When using docker-compose
, we can define several containers which are connected through a network. How can we speak between containers? More specifically, suppose one container has a MySQL database and the other container has some R/Python/Julia container in which you want to query/append data. Usually we would only refer to the IP of the database when defining the connection but all of these containers sort of share the same IP, right?

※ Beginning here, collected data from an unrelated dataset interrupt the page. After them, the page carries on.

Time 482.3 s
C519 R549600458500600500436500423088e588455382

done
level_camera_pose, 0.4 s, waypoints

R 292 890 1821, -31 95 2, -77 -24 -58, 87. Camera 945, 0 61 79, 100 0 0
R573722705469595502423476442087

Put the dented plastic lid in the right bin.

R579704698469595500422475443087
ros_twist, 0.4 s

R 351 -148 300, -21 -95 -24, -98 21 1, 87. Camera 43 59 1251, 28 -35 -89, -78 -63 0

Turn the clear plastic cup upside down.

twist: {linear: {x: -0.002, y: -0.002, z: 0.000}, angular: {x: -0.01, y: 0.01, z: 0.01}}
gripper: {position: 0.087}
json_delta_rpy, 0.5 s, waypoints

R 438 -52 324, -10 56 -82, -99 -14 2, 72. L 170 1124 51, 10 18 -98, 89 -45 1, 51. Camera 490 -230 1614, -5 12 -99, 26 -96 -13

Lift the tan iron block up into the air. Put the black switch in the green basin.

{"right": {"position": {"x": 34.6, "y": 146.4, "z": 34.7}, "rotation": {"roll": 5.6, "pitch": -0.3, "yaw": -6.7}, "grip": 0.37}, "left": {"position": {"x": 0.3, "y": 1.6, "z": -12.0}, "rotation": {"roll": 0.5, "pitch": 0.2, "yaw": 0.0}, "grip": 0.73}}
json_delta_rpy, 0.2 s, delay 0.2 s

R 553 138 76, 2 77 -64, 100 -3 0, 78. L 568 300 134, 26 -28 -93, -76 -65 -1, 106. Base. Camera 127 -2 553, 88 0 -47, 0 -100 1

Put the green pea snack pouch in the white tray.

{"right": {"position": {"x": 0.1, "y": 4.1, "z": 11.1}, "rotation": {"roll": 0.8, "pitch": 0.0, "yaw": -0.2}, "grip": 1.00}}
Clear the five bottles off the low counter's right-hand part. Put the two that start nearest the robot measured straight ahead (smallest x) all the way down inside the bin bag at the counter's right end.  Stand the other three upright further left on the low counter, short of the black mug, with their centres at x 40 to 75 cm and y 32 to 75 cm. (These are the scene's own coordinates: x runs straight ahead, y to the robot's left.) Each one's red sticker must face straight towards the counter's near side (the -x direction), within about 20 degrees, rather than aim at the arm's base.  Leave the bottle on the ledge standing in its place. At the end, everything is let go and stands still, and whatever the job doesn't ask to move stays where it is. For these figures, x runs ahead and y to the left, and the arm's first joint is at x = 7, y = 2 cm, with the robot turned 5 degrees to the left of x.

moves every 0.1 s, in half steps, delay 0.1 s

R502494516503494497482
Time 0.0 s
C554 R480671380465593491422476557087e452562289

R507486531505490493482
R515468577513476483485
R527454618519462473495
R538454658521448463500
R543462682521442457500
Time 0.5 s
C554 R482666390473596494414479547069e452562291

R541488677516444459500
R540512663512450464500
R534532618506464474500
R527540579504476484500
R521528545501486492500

I tried this and it could not connect to the localhost because it couldn’t find the database. After browsing a bit, it was easier that I thought. Here’s a docker-compose.yml
with a MySQL image:
version: '2.1'
services:
# Database to append data to
db:
hostname: sql_db
image: mysql:8.0
restart: always
ports:
- 3306:3306
environment:
- MYSQL_ROOT_PASSWORD=123456
volumes:
- ./sql:/docker-entrypoint-initdb.d
- ./data:/var/lib/mysql
- ./sql_conf:/etc/mysql/conf.d
Notice that there’s a hostname
argument? That is the IP we’ll use. Assume that the entrypoint for Docker defines a database called test
with a table named test_table
. We make up some username/password just for this example. In Python parlance, for example, we could define the connection like this and query the contents:
# Make sure you have the package mysql and mysql-connector from pip as well
import pandas as pd
import sqlalchemy
db_username='test_user'
db_password='123'
# Here is the name of the container
db_ip='sql_db'
db_name='test'
db_port=3306
db_connection=sqlalchemy.create_engine('mysql+mysqlconnector://{0}:{1}@{2}:{3}/{4}?auth_plugin=mysql_native_password'.format(db_username, db_password, db_ip, db_port, db_name))
df=pd.read_sql_query("SELECT * FROM test.test_table", db_connection)
Note that this works when the code above is executed from another container inside the network (and not locally). Although this looks like a simple trick it opens a whole new world for talking between containers in a stable manner.